注:この時期(2008〜2009年)に865系マザーが各社から一斉に発売されたのは余剰在庫チップセットがどこかで放出されたのではないだろうか?

★全然動かない…(^^;
 実は動作チェック[17/03/09]にも書いた通り動かないんだな(^^; しかもASRock P4i65Gと違って全くPOSTコードが走らない致命的な不動である。VRMには全く異常が無い美品マザーが動かないのは通常はあり得ない…でも現実に動かないからなあ。値段が値段だし修理の時間がもったいないので捨てようと思ったが、捨てる前にもう一度基板チェックを行なった。


vrm
 まずVRMだ。電解コンは破損例の多いKZGだがこの場合は全く異常なし。この電解コンは外見に異常が無ければ問題は無い。パワーMOSFETも異常は無いのでVRMは全く正常と見た。


memory
 メモリ周り。POSTコード=D5h(D7h)で止まったASRock P4i65Gと違って、POSTコードがFFhで動かないこのマザーにメモリは関係無いな(CPUにMCHが内蔵されているわけではないので)。念のため一応見たけど勿論配線などに問題は無い。


mch_dc
 チップセット周り。ここも電解コンの破損は無い。チップセット周りの電解コンでも膨らんでいると動作に問題があるのはここに例がある。しかしこのマザーは何ともない。MCH等の電解コンを疑う必要は無さそうだ。


mch_rev
 MCHとCPUソケットの間の配線が切れている場合がある。これは剥き出しで細い線なので青箱の中で切れるのは普通に有り得る。しかしこのマザーはキレイなもので何ともない。


ich5
 次はICHだ。コイツが原因で動かない865系は数限りない。しかしその場合でも穴が開いていたり変質したり不審な所があるものだ。このマザーにそんなところは全く無い。ジャンパピンもデフォルトで異常は無いし、筆者の動作方法が間違っているわけでもないらしい。こうなったらソケットを水洗してやろうか?イヤその前に。


socket478
 アテにならないけどソケットがおかしいかどうかチェックしてみる。判定ではシロのようだ。しかしこのツールってLEDの点灯用電流がMCHに流れる気がするのだが…低電圧のチップセットだとブチ壊れないのか?それはさておき現時点では洗う必要も無さそうだ。例え洗うにしても今は寒いので春になってからだろう。
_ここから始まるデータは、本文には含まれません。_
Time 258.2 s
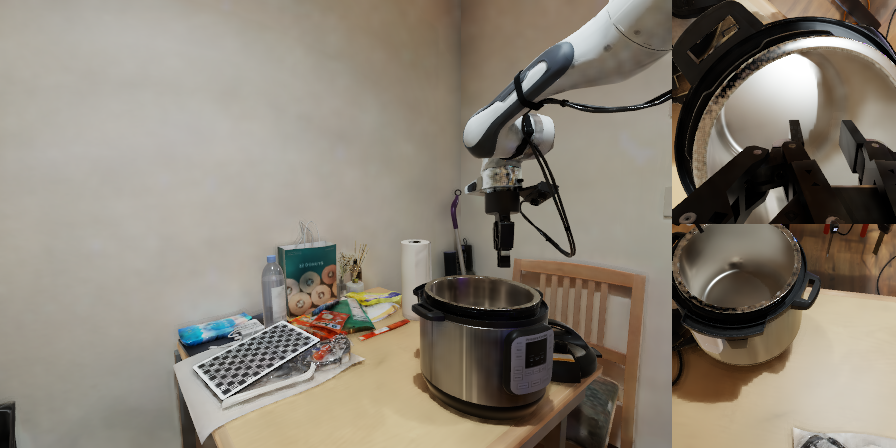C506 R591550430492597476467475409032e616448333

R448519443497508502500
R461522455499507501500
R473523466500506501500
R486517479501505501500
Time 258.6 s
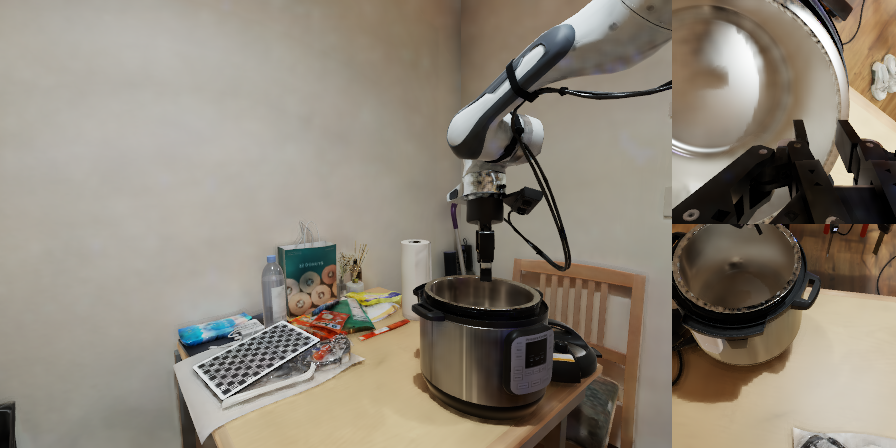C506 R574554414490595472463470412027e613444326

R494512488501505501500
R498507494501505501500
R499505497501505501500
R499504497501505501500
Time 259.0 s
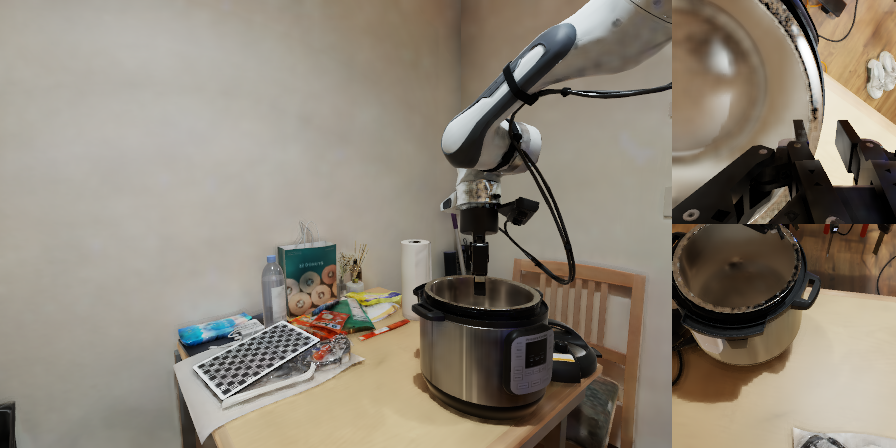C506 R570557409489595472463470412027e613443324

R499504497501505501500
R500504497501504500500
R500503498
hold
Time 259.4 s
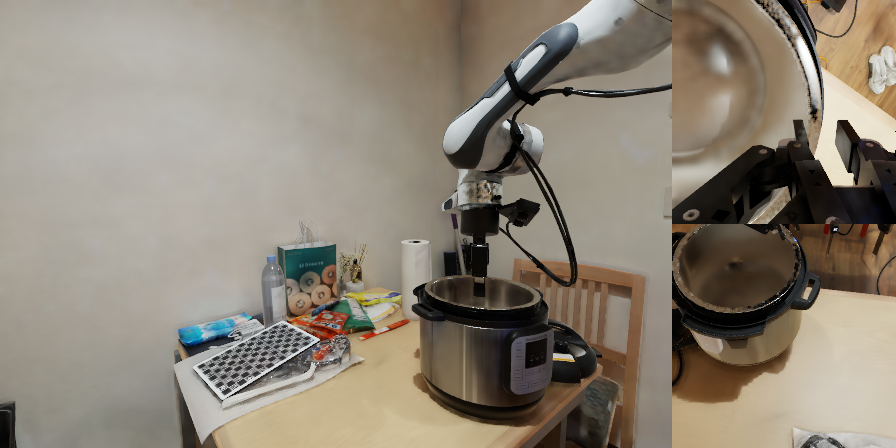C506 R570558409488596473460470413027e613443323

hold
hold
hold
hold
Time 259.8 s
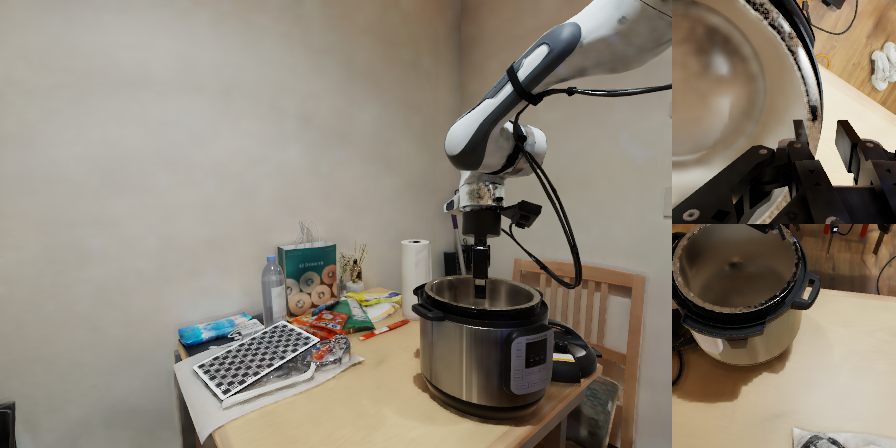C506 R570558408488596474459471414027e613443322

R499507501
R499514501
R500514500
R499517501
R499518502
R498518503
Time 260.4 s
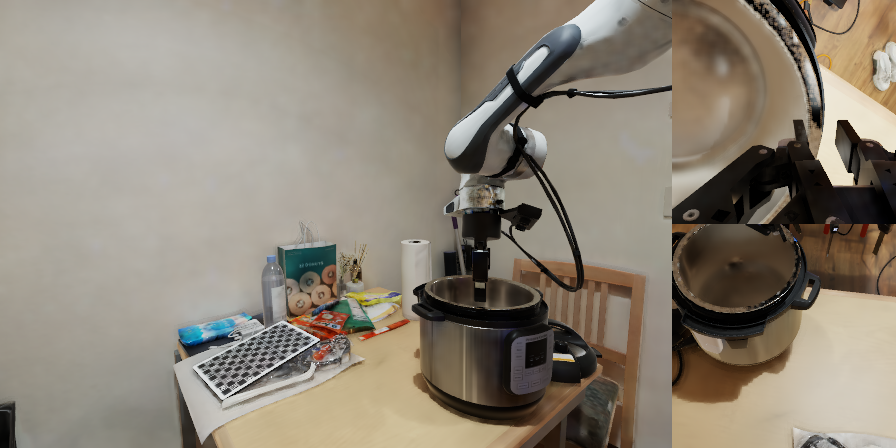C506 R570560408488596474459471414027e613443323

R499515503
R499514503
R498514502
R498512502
 さあ困った!このマザーは全然おかしいところが無い。ここでもう一度最初から考えてみよう。POSTコードが全く走らないのは通常「CPUが動いていない」からだ。だがVRMにも配線にも異常が無いのでその線は消えかけている…イヤ長年のカンでこれは板のせいではない気がしてきた。POSTコードが走らないもう一つの可能性に思い当たったからだ。


fwh
 で、FWHのソケットを見ると…何と一発回答。稚拙な技でFWHを外した跡があるじゃないか!これでFWH飛ばし疑惑が濃厚になった。電撃的に修理は終了したことになる。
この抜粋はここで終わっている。